Advanced Materials: This course explores advanced materials and their properties in engineering applications. Students will study topics such as composite materials, nanomaterials, smart materials, and material selection criteria. The course combines theoretical knowledge with practical laboratory sessions. Learning outcomes include understanding material properties, selecting appropriate materials for specific applications, and applying advanced materials in engineering designs.
Biomedical Signal Processing: This course focuses on the processing and analysis of biomedical signals. Students will study topics such as ECG, EEG, EMG, and other physiological signals. The course emphasizes practical implementation through laboratory sessions and project work. Learning outcomes include analyzing biomedical signals, applying signal processing techniques to healthcare applications, and developing biomedical signal processing algorithms.
Automation and Robotics: This course introduces students to the principles of automation and robotics. Students will study topics such as control systems, sensor technology, robot kinematics, and industrial automation. The course combines theoretical knowledge with practical laboratory sessions and project work. Learning outcomes include designing automated systems, understanding robotic applications, and applying automation principles in engineering.
Capstone Project I: This course provides students with an opportunity to work on a comprehensive engineering project under faculty supervision.

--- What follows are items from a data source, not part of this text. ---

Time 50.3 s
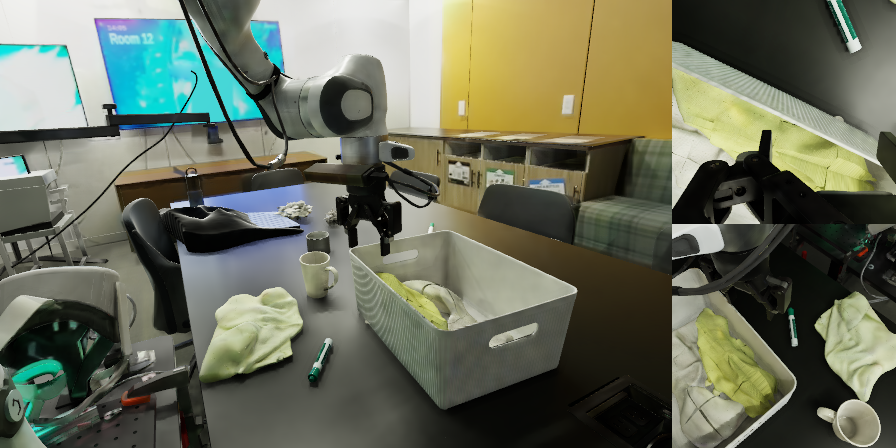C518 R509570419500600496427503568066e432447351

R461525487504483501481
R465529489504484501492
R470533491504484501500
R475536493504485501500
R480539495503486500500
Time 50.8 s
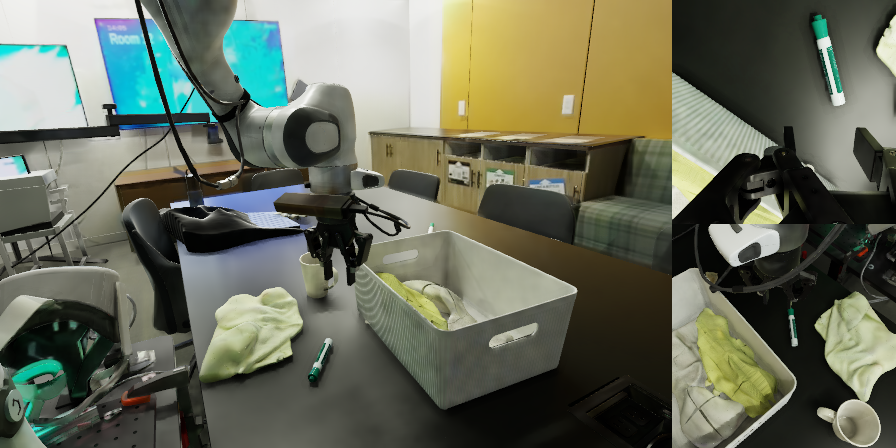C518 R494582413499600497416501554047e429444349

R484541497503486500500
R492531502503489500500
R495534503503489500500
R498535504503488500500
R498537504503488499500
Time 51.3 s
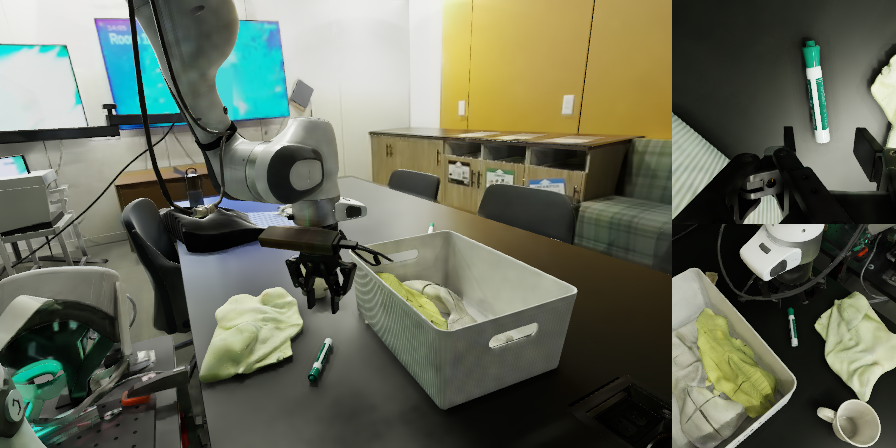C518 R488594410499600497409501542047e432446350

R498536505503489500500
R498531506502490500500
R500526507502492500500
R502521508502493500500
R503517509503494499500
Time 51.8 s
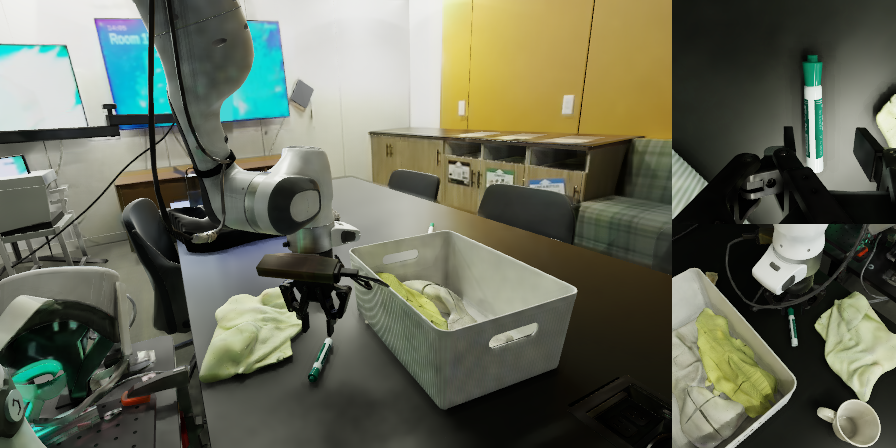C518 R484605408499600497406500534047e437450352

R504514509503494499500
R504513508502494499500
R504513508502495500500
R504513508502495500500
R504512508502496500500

Students will select a project topic, conduct literature review, design project methodology, and develop project deliverables. The course emphasizes teamwork, project management, and technical communication skills. Learning outcomes include applying engineering principles to solve real-world problems, working effectively in teams, and presenting technical concepts clearly.
Project-Based Learning Philosophy
The department's philosophy on project-based learning is rooted in the belief that hands-on experience is essential for developing competent engineers who can adapt to the dynamic demands of industry. Project-based learning encourages students to apply theoretical knowledge to practical problems, fostering innovation, critical thinking, and problem-solving skills.

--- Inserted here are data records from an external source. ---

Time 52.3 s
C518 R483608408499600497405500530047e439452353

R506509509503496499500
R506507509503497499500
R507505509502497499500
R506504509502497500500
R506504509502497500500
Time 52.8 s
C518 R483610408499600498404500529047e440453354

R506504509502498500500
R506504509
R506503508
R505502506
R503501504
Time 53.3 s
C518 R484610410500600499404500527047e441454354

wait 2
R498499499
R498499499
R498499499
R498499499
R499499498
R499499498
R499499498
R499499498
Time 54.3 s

The mandatory mini-projects in the second and third years provide students with opportunities to explore specific engineering concepts and develop practical skills. These projects are typically completed in teams and involve research, design, implementation, and presentation phases. Students work under the guidance of faculty mentors who provide technical support and feedback throughout the project lifecycle.
The final-year thesis or capstone project is a significant undertaking that allows students to demonstrate their expertise in a specialized area of engineering. Students select projects based on their interests and career aspirations, often collaborating with industry partners. The project involves extensive research, design, implementation, and documentation phases. Faculty mentors guide students through each stage of the project, ensuring that they meet academic standards and industry expectations.
Project selection is a collaborative process involving faculty mentors and students. Students are encouraged to propose project ideas based on their interests and available resources. The department provides guidelines for project proposal submission, including criteria for feasibility, relevance, and academic rigor. Faculty members evaluate project proposals and assign mentors based on expertise and availability.